35mm film...was adopted as the industry standard. The picture had a height-to-width relationship, known as the aspect ratio, of 3:4 or 1:1.33. With the advent of optical sound the aspect ratio was adjusted to 1.37:1....
The introduction of television in America prompted a number of technical experiments designed to maintain public interest in cinema. In 1952, the Cinerama process, using three projectors and a wide, deeply curved screen together with multi-track surround sound, was premiered. ...However, it was technically cumbersome and widescreen cinema did not begin to be extensively used until the introduction of CinemaScope in 1953 and Todd-AO in 1955, both of which used single projectors. .... By the end of the 1950s, the shape of the cinema screen had effectively changed, with aspect ratios of either 1:2.35 or 1:1.66 becoming standard.

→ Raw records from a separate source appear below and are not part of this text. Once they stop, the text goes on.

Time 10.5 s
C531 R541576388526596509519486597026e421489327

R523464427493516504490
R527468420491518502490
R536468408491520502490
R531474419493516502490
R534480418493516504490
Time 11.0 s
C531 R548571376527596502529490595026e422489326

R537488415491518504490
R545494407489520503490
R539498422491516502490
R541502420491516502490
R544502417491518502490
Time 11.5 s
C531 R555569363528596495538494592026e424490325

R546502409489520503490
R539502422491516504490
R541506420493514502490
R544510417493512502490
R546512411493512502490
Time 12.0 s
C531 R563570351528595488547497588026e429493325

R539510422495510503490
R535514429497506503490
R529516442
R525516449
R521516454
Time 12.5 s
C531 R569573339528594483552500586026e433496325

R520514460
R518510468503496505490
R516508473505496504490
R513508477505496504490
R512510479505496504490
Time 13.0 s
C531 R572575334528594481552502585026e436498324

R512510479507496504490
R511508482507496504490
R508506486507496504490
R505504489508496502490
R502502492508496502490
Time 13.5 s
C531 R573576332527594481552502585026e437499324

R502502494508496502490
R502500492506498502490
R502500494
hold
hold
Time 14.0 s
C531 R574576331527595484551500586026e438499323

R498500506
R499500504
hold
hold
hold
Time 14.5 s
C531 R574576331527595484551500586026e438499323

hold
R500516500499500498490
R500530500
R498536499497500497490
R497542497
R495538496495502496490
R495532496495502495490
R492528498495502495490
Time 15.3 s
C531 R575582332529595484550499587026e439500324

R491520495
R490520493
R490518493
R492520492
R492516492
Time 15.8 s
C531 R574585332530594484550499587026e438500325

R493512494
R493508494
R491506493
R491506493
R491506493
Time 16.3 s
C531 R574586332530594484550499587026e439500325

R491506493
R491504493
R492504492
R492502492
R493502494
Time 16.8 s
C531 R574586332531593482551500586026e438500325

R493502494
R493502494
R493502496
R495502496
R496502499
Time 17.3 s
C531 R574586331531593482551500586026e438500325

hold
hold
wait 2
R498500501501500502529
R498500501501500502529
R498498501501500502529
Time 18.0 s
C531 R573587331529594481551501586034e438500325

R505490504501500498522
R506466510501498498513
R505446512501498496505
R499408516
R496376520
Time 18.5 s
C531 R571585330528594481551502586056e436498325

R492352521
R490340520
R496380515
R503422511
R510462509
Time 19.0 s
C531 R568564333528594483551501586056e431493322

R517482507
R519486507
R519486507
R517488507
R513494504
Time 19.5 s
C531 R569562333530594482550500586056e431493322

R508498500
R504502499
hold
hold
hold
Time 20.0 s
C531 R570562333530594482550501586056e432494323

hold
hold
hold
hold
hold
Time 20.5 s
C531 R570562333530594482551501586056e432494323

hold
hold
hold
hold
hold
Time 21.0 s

Specialist large-screen systems using 70mm film have also been developed. The most successful of these has been IMAX...For many years IMAX cinemas have showed films specially made in its unique 2-D or 3-D formats but they are increasingly showing versions of popular feature films which have been digitally re-mastered in the IMAX format, often with additional scenes or 3D effects.
Stereo sound, which had been experimented with in the 1940s, also became part of the new widescreen experience.